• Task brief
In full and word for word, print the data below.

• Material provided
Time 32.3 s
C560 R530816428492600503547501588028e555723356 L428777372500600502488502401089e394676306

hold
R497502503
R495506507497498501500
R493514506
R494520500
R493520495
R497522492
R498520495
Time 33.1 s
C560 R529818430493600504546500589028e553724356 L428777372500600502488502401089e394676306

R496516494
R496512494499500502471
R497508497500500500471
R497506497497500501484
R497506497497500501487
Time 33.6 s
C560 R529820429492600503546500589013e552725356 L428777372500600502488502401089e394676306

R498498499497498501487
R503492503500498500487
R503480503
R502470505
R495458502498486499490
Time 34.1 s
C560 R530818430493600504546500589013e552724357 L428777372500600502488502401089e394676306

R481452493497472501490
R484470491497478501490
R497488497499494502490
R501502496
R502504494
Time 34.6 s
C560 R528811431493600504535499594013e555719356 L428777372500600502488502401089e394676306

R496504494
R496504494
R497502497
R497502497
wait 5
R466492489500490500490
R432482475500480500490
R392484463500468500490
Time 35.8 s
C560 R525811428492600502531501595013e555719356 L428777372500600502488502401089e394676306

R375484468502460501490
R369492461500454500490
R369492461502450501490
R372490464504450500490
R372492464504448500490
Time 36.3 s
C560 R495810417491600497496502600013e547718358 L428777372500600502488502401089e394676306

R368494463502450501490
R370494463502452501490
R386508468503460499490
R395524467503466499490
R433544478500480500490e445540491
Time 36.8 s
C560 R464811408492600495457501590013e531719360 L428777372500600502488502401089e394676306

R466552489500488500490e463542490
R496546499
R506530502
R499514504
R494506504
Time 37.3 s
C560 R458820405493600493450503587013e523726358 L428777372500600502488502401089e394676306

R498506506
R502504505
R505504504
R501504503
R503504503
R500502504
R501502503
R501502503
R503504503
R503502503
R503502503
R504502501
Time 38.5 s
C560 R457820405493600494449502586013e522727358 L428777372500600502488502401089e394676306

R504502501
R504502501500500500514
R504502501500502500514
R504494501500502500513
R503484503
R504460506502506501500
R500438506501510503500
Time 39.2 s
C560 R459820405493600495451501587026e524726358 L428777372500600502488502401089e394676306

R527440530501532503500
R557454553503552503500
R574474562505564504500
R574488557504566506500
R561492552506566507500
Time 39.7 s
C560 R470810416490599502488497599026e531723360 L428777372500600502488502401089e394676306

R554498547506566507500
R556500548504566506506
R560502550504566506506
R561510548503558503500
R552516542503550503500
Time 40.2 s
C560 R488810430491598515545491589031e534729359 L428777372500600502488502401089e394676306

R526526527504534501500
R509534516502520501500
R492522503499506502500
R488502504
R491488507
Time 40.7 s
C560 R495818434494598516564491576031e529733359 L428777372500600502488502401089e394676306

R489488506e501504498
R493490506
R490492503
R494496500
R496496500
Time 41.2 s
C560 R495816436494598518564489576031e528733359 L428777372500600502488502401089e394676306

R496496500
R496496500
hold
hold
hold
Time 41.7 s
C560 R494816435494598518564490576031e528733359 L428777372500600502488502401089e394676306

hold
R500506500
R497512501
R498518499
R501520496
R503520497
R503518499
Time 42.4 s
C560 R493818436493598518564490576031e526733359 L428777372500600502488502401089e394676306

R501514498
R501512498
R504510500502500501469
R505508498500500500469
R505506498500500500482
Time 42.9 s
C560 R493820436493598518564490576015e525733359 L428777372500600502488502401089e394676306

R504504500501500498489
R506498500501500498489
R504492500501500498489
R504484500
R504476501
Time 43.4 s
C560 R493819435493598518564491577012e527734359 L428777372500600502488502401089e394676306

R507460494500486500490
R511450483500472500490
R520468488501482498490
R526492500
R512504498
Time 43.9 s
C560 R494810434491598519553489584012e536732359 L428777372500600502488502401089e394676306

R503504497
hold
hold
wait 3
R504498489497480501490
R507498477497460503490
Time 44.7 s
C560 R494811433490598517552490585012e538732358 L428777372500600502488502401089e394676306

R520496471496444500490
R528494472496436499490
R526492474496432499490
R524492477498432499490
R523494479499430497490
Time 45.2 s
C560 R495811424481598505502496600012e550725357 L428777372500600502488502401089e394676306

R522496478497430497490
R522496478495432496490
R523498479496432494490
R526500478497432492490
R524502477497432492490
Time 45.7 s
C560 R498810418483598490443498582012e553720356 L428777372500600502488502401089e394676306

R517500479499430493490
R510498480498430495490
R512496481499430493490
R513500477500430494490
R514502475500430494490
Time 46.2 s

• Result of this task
Time 32.3 s
C560 R530816428492600503547501588028e555723356 L428777372500600502488502401089e394676306

hold
R497502503
R495506507497498501500
R493514506
R494520500
R493520495
R497522492
R498520495
Time 33.1 s
C560 R529818430493600504546500589028e553724356 L428777372500600502488502401089e394676306

R496516494
R496512494499500502471
R497508497500500500471
R497506497497500501484
R497506497497500501487
Time 33.6 s
C560 R529820429492600503546500589013e552725356 L428777372500600502488502401089e394676306

R498498499497498501487
R503492503500498500487
R503480503
R502470505
R495458502498486499490
Time 34.1 s
C560 R530818430493600504546500589013e552724357 L428777372500600502488502401089e394676306

R481452493497472501490
R484470491497478501490
R497488497499494502490
R501502496
R502504494
Time 34.6 s
C560 R528811431493600504535499594013e555719356 L428777372500600502488502401089e394676306

R496504494
R496504494
R497502497
R497502497
wait 5
R466492489500490500490
R432482475500480500490
R392484463500468500490
Time 35.8 s
C560 R525811428492600502531501595013e555719356 L428777372500600502488502401089e394676306

R375484468502460501490
R369492461500454500490
R369492461502450501490
R372490464504450500490
R372492464504448500490
Time 36.3 s
C560 R495810417491600497496502600013e547718358 L428777372500600502488502401089e394676306

R368494463502450501490
R370494463502452501490
R386508468503460499490
R395524467503466499490
R433544478500480500490e445540491
Time 36.8 s
C560 R464811408492600495457501590013e531719360 L428777372500600502488502401089e394676306

R466552489500488500490e463542490
R496546499
R506530502
R499514504
R494506504
Time 37.3 s
C560 R458820405493600493450503587013e523726358 L428777372500600502488502401089e394676306

R498506506
R502504505
R505504504
R501504503
R503504503
R500502504
R501502503
R501502503
R503504503
R503502503
R503502503
R504502501
Time 38.5 s
C560 R457820405493600494449502586013e522727358 L428777372500600502488502401089e394676306

R504502501
R504502501500500500514
R504502501500502500514
R504494501500502500513
R503484503
R504460506502506501500
R500438506501510503500
Time 39.2 s
C560 R459820405493600495451501587026e524726358 L428777372500600502488502401089e394676306

R527440530501532503500
R557454553503552503500
R574474562505564504500
R574488557504566506500
R561492552506566507500
Time 39.7 s
C560 R470810416490599502488497599026e531723360 L428777372500600502488502401089e394676306

R554498547506566507500
R556500548504566506506
R560502550504566506506
R561510548503558503500
R552516542503550503500
Time 40.2 s
C560 R488810430491598515545491589031e534729359 L428777372500600502488502401089e394676306

R526526527504534501500
R509534516502520501500
R492522503499506502500
R488502504
R491488507
Time 40.7 s
C560 R495818434494598516564491576031e529733359 L428777372500600502488502401089e394676306

R489488506e501504498
R493490506
R490492503
R494496500
R496496500
Time 41.2 s
C560 R495816436494598518564489576031e528733359 L428777372500600502488502401089e394676306

R496496500
R496496500
hold
hold
hold
Time 41.7 s
C560 R494816435494598518564490576031e528733359 L428777372500600502488502401089e394676306

hold
R500506500
R497512501
R498518499
R501520496
R503520497
R503518499
Time 42.4 s
C560 R493818436493598518564490576031e526733359 L428777372500600502488502401089e394676306

R501514498
R501512498
R504510500502500501469
R505508498500500500469
R505506498500500500482
Time 42.9 s
C560 R493820436493598518564490576015e525733359 L428777372500600502488502401089e394676306

R504504500501500498489
R506498500501500498489
R504492500501500498489
R504484500
R504476501
Time 43.4 s
C560 R493819435493598518564491577012e527734359 L428777372500600502488502401089e394676306

R507460494500486500490
R511450483500472500490
R520468488501482498490
R526492500
R512504498
Time 43.9 s
C560 R494810434491598519553489584012e536732359 L428777372500600502488502401089e394676306

R503504497
hold
hold
wait 3
R504498489497480501490
R507498477497460503490
Time 44.7 s
C560 R494811433490598517552490585012e538732358 L428777372500600502488502401089e394676306

R520496471496444500490
R528494472496436499490
R526492474496432499490
R524492477498432499490
R523494479499430497490
Time 45.2 s
C560 R495811424481598505502496600012e550725357 L428777372500600502488502401089e394676306

R522496478497430497490
R522496478495432496490
R523498479496432494490
R526500478497432492490
R524502477497432492490
Time 45.7 s
C560 R498810418483598490443498582012e553720356 L428777372500600502488502401089e394676306

R517500479499430493490
R510498480498430495490
R512496481499430493490
R513500477500430494490
R514502475500430494490
Time 46.2 s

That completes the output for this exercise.